Шрифт:
Интервал:
Закладка:
Потом он приехал домой перед самым Михайловым днем. И Кристин поняла, что Эрленд не очень обрадовался, увидев, что им предстоит вскоре. А вечером он сказал:
– Я думал, когда наконец ты достанешься мне… то это будет все равно, что каждый день напиваться, как на Рождество. Но, по-видимому, скорее всего предстоят долгие посты…

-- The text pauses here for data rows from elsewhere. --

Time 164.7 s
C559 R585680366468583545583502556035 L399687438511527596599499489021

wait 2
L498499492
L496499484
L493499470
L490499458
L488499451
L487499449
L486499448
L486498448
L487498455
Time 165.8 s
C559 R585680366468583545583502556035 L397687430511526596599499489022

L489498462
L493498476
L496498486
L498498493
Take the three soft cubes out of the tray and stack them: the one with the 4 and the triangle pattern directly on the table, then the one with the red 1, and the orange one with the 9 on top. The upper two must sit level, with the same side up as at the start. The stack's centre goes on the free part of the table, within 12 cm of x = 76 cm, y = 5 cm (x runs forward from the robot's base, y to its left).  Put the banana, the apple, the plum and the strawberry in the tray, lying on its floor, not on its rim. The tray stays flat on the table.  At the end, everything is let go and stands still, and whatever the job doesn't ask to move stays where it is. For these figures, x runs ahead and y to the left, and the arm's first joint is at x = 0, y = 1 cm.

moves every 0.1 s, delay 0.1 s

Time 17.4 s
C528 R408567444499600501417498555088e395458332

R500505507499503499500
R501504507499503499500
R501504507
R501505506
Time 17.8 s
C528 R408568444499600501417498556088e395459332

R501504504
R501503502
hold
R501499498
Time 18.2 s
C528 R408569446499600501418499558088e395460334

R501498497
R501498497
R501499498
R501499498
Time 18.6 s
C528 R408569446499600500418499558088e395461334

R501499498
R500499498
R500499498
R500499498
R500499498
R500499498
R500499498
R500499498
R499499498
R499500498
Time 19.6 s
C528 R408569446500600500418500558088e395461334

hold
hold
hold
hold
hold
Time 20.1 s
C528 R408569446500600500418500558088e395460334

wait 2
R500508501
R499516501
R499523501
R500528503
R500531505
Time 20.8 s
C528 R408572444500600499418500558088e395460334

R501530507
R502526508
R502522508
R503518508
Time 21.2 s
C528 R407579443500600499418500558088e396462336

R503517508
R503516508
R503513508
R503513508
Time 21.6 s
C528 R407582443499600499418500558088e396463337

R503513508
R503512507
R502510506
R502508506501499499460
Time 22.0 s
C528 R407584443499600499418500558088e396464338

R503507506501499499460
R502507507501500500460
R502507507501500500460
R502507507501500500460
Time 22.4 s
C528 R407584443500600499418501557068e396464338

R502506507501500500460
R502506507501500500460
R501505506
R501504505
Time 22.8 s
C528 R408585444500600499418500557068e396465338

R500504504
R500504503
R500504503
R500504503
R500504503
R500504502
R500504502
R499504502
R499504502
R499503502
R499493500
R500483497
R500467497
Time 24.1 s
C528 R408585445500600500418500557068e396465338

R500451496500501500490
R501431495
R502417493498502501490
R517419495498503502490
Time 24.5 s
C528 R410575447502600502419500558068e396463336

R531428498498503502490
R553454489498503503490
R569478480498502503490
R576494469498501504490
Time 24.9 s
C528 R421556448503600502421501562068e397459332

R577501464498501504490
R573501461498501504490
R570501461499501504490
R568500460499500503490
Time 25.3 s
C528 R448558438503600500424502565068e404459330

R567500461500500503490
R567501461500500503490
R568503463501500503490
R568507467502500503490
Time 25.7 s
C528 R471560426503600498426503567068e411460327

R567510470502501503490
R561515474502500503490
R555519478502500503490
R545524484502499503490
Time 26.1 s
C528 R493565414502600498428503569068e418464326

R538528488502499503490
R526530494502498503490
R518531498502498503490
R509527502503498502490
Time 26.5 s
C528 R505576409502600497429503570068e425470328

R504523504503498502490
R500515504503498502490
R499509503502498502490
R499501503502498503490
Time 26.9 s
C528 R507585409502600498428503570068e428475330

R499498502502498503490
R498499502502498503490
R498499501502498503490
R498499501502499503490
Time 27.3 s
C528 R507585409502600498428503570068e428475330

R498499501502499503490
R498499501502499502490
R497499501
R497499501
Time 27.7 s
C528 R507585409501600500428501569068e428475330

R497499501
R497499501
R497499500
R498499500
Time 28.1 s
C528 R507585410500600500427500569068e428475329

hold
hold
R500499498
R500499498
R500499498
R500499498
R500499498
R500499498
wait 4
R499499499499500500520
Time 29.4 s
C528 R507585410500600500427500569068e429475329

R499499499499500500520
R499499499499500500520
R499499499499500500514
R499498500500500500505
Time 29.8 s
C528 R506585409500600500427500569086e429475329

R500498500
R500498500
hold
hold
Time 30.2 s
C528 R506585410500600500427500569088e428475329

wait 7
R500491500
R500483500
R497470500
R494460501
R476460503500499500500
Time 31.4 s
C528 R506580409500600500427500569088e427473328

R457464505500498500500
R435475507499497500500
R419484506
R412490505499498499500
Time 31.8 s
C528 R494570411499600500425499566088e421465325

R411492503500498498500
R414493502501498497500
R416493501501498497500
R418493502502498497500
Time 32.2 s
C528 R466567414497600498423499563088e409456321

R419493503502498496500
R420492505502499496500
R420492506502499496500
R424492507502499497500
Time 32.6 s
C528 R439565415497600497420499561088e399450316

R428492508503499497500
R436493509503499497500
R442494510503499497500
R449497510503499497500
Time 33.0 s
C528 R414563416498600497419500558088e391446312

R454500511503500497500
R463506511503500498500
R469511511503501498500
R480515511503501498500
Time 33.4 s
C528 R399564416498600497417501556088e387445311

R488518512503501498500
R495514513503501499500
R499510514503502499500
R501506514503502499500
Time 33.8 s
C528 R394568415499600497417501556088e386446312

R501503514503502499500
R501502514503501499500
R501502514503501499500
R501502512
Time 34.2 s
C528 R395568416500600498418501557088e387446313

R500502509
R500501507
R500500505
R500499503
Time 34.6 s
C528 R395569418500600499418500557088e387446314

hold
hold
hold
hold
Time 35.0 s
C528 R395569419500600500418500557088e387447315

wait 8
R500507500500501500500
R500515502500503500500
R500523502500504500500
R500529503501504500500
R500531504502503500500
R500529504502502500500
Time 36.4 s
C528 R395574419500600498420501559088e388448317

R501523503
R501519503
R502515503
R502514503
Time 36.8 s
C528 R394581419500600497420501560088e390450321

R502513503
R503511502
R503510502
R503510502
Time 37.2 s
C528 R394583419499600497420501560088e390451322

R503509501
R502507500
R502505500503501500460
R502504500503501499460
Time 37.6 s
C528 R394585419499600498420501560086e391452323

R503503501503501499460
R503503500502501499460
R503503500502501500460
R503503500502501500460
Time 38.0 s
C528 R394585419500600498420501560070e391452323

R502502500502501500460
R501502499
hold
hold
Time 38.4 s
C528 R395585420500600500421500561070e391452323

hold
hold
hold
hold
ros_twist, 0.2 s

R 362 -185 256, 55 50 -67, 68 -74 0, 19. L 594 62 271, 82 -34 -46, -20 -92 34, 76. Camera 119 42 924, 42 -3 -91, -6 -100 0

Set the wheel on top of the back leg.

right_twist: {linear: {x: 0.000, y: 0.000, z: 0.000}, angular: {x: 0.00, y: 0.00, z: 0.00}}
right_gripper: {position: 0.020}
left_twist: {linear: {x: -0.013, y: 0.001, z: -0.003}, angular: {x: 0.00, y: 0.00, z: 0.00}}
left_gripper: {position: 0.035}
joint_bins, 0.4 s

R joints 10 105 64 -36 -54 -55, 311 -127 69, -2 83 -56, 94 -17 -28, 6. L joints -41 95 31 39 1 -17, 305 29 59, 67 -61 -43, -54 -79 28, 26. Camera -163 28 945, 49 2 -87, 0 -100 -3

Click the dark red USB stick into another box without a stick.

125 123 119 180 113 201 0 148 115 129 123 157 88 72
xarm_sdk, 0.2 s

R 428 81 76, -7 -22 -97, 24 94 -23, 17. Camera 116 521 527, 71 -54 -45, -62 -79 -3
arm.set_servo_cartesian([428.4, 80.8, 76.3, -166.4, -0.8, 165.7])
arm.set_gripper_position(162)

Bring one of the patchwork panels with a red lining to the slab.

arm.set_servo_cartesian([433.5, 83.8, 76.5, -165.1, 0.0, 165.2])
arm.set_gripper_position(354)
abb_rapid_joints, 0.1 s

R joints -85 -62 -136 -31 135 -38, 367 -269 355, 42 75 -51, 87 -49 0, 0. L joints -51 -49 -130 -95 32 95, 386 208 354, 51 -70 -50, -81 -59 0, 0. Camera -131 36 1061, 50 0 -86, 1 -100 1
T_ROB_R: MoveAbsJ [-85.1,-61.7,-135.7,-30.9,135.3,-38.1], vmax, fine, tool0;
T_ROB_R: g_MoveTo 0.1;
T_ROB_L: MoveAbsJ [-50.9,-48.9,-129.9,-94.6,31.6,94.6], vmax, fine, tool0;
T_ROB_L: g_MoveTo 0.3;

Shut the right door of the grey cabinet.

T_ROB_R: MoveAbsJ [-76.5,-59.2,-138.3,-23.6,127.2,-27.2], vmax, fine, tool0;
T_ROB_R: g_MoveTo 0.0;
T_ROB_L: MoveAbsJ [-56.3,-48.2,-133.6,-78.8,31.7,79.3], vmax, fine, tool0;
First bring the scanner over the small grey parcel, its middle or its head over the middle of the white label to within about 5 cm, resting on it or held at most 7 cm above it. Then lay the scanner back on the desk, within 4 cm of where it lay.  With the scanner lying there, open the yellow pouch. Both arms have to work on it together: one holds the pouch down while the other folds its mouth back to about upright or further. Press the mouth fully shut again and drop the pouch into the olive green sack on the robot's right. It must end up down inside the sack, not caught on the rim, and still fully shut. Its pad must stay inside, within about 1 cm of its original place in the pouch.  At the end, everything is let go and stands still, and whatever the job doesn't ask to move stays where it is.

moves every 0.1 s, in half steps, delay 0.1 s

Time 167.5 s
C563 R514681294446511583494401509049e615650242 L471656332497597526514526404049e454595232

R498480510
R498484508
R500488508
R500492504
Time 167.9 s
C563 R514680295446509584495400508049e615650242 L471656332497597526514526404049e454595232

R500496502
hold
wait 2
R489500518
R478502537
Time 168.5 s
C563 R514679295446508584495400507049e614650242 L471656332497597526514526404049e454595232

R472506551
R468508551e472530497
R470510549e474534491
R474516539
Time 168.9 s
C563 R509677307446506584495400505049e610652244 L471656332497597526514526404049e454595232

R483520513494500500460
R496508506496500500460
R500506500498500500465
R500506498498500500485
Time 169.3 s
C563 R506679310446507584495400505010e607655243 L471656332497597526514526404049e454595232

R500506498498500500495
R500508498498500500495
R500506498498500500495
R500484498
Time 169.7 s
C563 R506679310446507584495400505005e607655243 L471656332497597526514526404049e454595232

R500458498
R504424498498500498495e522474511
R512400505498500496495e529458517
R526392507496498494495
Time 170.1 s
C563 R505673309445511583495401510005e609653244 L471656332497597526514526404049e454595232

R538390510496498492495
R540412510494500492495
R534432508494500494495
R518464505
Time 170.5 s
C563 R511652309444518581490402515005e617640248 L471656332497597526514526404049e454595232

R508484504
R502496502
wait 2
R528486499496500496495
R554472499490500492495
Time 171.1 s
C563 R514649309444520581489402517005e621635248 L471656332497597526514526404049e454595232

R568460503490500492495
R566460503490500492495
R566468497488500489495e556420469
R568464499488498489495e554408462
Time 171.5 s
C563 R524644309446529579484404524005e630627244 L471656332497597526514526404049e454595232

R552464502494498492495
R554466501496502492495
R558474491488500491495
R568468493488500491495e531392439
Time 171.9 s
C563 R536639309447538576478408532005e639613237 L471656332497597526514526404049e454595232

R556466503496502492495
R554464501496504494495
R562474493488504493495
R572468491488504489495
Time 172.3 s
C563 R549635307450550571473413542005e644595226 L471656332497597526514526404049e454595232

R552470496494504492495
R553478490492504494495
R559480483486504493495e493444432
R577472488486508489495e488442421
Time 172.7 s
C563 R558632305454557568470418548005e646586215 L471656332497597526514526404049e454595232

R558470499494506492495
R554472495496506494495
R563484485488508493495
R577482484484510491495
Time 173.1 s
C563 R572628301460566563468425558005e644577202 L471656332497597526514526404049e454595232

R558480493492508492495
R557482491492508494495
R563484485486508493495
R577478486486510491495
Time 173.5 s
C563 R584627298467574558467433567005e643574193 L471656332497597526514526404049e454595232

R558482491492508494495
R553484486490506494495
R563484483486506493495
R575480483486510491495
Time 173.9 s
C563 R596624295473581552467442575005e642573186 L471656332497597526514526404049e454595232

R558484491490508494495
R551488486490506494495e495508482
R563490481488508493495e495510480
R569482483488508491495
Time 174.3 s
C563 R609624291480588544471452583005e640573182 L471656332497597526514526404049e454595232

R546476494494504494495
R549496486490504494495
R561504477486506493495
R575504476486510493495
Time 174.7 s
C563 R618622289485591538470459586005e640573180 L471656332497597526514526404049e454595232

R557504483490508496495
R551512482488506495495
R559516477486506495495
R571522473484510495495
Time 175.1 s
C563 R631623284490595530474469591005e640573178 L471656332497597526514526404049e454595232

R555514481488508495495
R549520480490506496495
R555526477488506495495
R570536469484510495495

Всякий раз, как Кристин вспоминала эти слова, волна крови заливала ее лицо, такая же жаркая, как в тот вечер; тогда она отвернулась от мужа, багрово покраснев и без слез. Эрленд пытался загладить это любовью и лаской. Но Кристин не могла побороть себя. Тот огонь в ней, которого не в состоянии были погасить все пролитые ею слезы раскаяния, не могла заглушить боязнь греха. Эрленд как будто затоптал ногами, произнеся эти слова.
* * *
Поздно ночью все они сидели у камина в доме Гюннюльфа – сам Гюннюльф, Кристин и Орм. На краю каменной кладки очага стояли кувшин с вином и несколько небольших кубков. Гюннюльф уже не раз намекал, что пора бы гостям и на покой. Но Кристин просила позволения посидеть еще.
– Помнишь ли, деверь, – сказала она, – как я говорила тебе однажды, что священник у нас дома советовал мне поступить в монастырь, если отец не даст своего согласия на мой брак с Эрлендом?
Гюннюльф невольно взглянул на Орма. Но Кристин заметила со слабой, больной улыбкой:
– Неужели, по-твоему, такой взрослый мальчик не знает, что я слабая и грешная женщина? Господин Гюннюльф ответил тихо:
– Лежало ли тогда у тебя сердце к монашеской жизни, Кристин?
– Но ведь Господь мог открыть мне глаза, как только я поступила бы на служение ему!
– Быть может, он считал, что твоим глазам нужно открыться для того, чтобы ты могла уразуметь, что ты должна служить ему повсюду, где бы ты ни была. Супруг твой, дети, домочадцы в Хюсабю, наверное, нуждаются в верной и терпеливой служанке Божьей, которая была бы среди них и пеклась об их благе…
Конечно, в лучший брак вступают те девушки, которые избирают себе Христа в женихи и не отдаются во власть грешного мужа. Но когда дитя уже согрешило…
– «Я хотел, чтобы ты пришла к Богу с девичьим венцом», – прошептала Кристин. – Так он сказал мне, брат Эдвин, сын Рикарда, о котором я так много тебе рассказывала. И ты так считаешь?..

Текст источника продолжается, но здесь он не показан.